Knowledge of the origin of these funds was a most important issue in the case, and it was the duty of the plaintiff to[4] produce evidence thereof on which the jury could base a reasonably reliable conclusion, and on failure to produce such evidence, or on the production of evidence so unsubstantial that the court should feel bound to set aside a verdict if one should be rendered, the court should grant a nonsuit. (Escallier v.Great Northern R. Co., 46 Mont. 238, Ann. Cas. 1914B, 468, 127 P. 458; Flynn v.
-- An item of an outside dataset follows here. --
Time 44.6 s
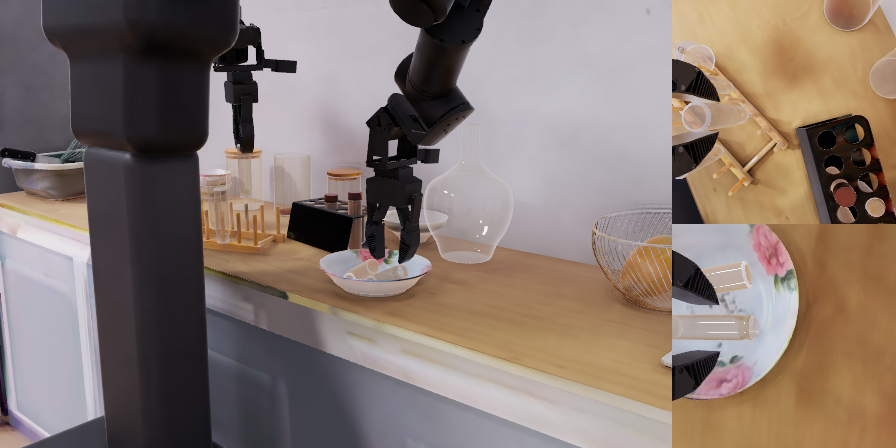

Poindexter Orr Livestock Co., 63 Mont. 337,207 P. 341.) No jury would have been justified in making a finding on this important question on the unsubstantial evidence in the record on the subject, and, had the case been submitted to the jury and a verdict been rendered in favor of plaintiff, the court would have been bound to set it aside. It is therefore apparent that the court properly granted the motion for a nonsuit and caused the judgment appealed from to be entered.
The judgment is affirmed.
Affirmed.
MR. CHIEF JUSTICE CALLAWAY and ASSOCIATE JUSTICES MYERS, STARK and GALEN concur.